To install and configure StoreFront, complete the following steps in order.
If you plan to use StoreFront to deliver XenDesktop, XenApp, or VDI-in-a-Box resources to users, ensure that the StoreFront server is joined to either the Microsoft Active Directory domain containing your users' accounts or a domain that has a trust relationship with the user accounts domain.
Optionally, if you plan to configure a multiple server StoreFront deployment, set up a load balancing environment for your StoreFront servers.
To use NetScaler for load balancing, you define a virtual server to proxy your StoreFront servers. For more information on configuring NetScaler for load balancing, see Load Balancing Traffic on a NetScaler.
For each StoreFront server, create individual HTTP or SSL load balancing services, as appropriate, using the StoreFront monitor type.
For more information, see Monitoring Citrix StoreFront Stores.
Configure the services to insert the client IP address into the X-Forwarded-For HTTP header of requests forwarded to StoreFront, overriding any global policies.
StoreFront requires users' IP addresses to establish connections to their resources. For more information, see Inserting the IP Address of the Client in the Request Header.

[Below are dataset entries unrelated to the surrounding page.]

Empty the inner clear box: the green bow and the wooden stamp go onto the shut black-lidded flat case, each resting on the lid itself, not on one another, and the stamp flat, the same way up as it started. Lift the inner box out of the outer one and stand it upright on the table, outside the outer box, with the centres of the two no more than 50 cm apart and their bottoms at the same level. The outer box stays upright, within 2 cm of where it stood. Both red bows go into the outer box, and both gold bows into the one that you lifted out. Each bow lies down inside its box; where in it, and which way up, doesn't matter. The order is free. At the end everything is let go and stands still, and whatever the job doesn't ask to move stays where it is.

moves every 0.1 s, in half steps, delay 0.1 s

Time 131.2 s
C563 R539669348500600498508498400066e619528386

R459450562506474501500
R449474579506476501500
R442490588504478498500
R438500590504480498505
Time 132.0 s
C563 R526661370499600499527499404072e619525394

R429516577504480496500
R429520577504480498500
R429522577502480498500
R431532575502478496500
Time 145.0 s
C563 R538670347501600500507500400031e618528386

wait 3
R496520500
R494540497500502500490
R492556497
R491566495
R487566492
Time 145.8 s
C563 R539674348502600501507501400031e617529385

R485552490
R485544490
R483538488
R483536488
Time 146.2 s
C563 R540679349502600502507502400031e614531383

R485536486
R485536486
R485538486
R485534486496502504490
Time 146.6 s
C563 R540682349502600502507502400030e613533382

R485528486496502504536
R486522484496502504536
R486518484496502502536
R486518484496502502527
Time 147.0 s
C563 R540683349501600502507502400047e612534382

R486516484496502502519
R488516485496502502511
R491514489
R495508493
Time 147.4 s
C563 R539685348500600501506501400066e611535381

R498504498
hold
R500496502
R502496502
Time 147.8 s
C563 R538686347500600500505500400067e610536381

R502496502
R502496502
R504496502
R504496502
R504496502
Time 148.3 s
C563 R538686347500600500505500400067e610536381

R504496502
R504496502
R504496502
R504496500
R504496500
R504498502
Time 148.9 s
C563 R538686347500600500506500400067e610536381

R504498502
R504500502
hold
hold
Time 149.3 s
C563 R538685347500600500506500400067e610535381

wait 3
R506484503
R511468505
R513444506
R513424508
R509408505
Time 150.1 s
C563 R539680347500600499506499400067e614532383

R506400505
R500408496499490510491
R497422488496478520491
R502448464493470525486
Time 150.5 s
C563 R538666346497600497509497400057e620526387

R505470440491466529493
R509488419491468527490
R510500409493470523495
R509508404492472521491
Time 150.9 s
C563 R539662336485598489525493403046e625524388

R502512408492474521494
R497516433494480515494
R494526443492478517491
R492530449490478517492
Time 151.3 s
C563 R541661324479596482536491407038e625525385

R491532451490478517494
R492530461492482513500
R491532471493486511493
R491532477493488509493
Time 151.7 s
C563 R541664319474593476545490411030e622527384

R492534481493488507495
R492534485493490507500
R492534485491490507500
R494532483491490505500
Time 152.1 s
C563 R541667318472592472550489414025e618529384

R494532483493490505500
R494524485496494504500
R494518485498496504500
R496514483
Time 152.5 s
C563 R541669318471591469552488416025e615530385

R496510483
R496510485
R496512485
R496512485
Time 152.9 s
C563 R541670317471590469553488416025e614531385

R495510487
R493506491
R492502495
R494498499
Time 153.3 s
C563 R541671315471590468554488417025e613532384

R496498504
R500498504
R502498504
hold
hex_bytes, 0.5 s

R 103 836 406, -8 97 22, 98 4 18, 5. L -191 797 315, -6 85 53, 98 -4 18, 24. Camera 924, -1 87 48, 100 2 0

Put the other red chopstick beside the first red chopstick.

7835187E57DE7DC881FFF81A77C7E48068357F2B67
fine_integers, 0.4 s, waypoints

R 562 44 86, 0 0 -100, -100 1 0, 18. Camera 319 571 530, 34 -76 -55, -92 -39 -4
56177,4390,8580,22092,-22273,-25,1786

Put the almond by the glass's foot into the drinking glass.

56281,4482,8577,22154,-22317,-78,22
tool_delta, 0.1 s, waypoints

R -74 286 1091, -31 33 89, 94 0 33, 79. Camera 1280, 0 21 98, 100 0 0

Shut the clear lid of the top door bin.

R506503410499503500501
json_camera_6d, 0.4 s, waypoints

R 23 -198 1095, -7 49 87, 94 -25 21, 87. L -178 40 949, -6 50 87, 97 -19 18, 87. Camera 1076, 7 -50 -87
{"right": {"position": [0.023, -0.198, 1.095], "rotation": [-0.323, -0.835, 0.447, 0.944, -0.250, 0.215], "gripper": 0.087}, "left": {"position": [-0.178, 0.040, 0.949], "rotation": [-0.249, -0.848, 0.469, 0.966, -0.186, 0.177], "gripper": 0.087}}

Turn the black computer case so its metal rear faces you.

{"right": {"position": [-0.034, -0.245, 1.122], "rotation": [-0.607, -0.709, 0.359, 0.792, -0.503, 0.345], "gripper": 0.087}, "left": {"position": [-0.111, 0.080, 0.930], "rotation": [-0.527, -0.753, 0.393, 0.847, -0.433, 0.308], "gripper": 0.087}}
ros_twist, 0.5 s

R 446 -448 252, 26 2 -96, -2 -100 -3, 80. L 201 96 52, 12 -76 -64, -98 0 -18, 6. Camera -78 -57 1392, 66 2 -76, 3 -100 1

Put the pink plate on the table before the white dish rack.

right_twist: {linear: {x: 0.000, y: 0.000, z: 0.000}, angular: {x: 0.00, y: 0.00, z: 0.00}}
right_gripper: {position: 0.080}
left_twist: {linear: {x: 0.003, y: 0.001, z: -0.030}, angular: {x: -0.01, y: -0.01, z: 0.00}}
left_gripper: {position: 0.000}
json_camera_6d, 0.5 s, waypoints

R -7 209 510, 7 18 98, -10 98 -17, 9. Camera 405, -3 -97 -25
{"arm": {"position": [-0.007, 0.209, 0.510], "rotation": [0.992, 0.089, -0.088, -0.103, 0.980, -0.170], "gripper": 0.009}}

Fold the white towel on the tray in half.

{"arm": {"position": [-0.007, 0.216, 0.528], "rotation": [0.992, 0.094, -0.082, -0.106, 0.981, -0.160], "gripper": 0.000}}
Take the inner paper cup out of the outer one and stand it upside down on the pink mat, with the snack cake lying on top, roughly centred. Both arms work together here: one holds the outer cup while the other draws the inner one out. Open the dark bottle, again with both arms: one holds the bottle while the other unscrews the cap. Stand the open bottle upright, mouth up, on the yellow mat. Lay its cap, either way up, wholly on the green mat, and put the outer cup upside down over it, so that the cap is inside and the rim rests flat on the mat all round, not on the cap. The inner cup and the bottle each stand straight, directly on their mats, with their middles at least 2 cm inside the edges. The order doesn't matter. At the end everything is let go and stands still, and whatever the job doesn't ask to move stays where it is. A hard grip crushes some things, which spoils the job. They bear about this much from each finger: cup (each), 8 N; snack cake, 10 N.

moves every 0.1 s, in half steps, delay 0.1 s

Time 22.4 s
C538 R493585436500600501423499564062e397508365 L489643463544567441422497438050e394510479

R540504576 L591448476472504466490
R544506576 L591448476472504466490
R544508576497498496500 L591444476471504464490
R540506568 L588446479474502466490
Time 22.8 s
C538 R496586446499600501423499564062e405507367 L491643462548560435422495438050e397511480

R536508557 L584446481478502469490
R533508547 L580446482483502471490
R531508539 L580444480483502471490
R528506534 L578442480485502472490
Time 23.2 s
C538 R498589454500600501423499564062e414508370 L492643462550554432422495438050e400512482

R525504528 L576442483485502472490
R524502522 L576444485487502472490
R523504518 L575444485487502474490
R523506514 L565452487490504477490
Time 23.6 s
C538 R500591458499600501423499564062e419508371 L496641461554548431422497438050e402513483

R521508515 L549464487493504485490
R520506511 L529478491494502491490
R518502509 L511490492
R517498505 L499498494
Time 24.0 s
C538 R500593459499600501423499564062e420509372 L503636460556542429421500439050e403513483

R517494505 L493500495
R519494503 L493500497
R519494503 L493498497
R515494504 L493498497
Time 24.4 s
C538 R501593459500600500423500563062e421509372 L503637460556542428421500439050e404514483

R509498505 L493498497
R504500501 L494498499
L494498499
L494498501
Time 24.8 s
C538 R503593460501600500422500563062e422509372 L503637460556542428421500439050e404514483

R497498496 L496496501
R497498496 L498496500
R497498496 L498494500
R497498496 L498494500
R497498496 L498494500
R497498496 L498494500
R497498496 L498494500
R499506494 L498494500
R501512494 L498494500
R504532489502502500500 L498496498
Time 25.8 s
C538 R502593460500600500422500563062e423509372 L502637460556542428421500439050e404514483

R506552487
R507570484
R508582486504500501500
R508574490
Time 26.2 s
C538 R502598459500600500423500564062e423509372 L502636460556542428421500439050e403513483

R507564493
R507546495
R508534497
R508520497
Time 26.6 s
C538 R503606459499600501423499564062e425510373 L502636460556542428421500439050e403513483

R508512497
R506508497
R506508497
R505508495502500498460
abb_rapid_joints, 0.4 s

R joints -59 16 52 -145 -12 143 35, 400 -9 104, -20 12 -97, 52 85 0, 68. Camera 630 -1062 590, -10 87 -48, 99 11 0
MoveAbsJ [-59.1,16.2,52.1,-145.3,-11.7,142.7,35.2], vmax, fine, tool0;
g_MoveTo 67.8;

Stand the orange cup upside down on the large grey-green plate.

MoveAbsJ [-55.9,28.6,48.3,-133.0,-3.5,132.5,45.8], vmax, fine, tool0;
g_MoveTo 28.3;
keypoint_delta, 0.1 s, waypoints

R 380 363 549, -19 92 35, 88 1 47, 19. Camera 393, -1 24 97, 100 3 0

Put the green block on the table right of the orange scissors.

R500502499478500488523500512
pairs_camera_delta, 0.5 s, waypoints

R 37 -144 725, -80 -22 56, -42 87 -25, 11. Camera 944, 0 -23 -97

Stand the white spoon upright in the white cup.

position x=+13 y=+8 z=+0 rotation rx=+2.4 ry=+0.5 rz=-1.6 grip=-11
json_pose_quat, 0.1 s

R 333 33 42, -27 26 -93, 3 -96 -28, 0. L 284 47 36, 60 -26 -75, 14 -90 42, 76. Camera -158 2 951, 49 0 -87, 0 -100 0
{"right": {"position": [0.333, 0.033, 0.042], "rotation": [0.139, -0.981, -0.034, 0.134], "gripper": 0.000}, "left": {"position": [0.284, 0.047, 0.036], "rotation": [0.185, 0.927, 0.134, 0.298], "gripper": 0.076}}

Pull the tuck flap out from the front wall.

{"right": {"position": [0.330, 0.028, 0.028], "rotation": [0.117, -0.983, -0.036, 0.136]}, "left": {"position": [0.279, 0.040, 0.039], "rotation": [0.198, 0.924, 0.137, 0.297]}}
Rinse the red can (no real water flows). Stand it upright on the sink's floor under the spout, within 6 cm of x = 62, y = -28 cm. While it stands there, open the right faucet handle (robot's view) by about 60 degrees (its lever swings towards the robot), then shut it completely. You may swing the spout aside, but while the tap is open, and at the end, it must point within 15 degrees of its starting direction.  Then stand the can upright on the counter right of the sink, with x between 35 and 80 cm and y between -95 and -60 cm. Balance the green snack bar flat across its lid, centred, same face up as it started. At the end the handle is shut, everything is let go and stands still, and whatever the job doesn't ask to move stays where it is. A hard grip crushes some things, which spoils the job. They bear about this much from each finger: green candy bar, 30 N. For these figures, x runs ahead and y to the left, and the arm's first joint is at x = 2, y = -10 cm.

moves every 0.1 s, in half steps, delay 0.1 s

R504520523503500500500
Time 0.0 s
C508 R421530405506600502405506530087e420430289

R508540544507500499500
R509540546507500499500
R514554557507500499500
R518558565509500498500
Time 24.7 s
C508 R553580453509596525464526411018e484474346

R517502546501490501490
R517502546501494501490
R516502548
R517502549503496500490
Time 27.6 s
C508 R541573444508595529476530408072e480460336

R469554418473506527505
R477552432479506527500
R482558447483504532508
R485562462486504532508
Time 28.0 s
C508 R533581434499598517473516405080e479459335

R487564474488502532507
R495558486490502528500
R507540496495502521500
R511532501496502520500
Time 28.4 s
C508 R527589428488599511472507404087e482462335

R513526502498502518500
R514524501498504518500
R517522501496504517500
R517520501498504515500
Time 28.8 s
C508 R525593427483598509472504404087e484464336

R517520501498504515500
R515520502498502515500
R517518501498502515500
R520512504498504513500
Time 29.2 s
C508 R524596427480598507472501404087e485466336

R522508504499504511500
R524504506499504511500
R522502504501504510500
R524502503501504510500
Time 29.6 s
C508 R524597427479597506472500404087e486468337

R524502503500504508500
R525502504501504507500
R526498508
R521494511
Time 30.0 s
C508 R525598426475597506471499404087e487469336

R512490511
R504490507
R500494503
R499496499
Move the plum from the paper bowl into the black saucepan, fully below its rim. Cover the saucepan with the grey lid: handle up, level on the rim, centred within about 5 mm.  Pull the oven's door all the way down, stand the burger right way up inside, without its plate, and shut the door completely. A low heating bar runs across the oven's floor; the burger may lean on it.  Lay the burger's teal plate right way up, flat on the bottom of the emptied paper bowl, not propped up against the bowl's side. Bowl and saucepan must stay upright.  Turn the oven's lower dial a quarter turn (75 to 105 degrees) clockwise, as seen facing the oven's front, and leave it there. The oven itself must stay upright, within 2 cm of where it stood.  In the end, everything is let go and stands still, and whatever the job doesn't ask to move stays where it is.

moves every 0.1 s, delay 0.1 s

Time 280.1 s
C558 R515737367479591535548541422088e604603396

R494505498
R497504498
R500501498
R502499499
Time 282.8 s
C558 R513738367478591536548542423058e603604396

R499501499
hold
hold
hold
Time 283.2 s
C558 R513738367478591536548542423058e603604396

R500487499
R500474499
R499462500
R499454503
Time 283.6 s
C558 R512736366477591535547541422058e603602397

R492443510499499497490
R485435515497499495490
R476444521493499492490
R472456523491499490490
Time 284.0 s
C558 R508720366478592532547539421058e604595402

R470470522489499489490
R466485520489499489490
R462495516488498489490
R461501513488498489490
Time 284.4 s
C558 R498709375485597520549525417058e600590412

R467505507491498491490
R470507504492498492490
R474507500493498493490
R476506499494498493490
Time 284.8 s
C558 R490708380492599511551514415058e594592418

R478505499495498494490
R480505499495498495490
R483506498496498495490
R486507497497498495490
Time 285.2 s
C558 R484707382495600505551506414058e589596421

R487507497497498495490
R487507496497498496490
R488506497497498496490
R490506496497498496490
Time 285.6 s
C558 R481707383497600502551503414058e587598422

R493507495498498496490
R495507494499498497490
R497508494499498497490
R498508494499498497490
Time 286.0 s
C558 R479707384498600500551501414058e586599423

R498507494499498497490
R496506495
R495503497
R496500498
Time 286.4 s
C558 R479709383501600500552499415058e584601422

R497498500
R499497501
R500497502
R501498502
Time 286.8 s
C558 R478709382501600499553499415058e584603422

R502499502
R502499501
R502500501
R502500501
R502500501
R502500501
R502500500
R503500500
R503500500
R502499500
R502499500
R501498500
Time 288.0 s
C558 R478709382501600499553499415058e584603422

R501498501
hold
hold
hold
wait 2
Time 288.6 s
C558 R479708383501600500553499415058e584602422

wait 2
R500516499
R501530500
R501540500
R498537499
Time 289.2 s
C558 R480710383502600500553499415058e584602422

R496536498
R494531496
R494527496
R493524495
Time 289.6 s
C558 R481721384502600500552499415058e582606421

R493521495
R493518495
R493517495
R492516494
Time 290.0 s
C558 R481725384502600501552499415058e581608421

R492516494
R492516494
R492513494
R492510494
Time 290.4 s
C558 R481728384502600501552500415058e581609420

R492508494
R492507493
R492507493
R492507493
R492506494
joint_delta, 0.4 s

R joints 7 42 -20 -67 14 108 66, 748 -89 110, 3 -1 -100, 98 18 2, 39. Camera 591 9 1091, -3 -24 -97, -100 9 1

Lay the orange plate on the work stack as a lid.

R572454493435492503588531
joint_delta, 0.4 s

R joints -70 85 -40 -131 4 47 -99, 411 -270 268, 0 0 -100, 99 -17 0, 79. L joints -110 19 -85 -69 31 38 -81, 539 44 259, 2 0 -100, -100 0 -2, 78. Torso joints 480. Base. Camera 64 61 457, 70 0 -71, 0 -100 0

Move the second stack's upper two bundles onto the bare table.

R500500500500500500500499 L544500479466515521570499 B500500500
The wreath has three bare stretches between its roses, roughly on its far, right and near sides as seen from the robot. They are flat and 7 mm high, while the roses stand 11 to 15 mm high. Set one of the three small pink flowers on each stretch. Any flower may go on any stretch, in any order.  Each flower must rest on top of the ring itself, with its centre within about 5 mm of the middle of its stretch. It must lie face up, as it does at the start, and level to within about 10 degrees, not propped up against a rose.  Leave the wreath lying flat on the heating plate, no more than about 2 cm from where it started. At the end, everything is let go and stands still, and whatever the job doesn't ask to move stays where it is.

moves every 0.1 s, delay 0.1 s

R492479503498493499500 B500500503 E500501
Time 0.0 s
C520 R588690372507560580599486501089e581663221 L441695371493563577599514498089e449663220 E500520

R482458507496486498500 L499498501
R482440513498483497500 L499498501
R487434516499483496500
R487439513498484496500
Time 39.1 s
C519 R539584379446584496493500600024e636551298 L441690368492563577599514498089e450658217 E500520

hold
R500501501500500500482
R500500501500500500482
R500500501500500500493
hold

On the virtual server, configure persistence on the basis of source IP address.
Persistence ensures that only the initial user connection is load balanced, after which subsequent requests from that user are directed to the same StoreFront server. For more information, see Persistence Based on Source IP Address.
Optionally, enable the following features.
Optionally, enable the following roles and their dependencies on the StoreFront server.
On Windows Server 2012 servers:
Web Server (IIS) > Web Server > Application Development > .NET Extensibility 4.5, Application Initialization, ASP.NET 4.5, ISAPI Extensions, ISAPI Filters
On Windows Server 2008 R2 servers:
Web Server (IIS) > Web Server > Application Development > .NET Extensibility, Application Initialization, ASP.NET, ISAPI Extensions, ISAPI Filters
The StoreFront installer checks that all the features and server roles above are enabled.
Optionally, configure Microsoft Internet Information Services (IIS) for HTTPS if you plan to use HTTPS to secure communications between StoreFront and users' devices.
HTTPS is required for smart card authentication. By default, Citrix Receiver requires HTTPS connections to stores. You can change from HTTP to HTTPS at any time after installing StoreFront, provided the appropriate IIS configuration is in place.
To configure IIS for HTTPS, use the Internet Information Services (IIS) Manager console on the StoreFront server to create a server certificate signed by your domain certification authority. Then, add HTTPS binding to the default website. For more information about creating a server certificate in IIS, see http://technet.microsoft.com/en-us/library/hh831637.aspx#CreateCertificate. For more information about adding HTTPS binding to an IIS site, see http://technet.microsoft.com/en-us/library/hh831632.aspx#SSLBinding.
Ensure your firewalls and other network devices permit access to TCP port 80 or 443, as appropriate, from both inside and outside the corporate network. In addition, ensure that any firewalls or other devices on your internal network do not block traffic to any of the unassigned TCP ports.
When you install StoreFront, a Windows Firewall rule is configured enabling access to the StoreFront executable through a TCP port randomly selected from all unreserved ports. This port is used for communications between the StoreFront servers in a server group.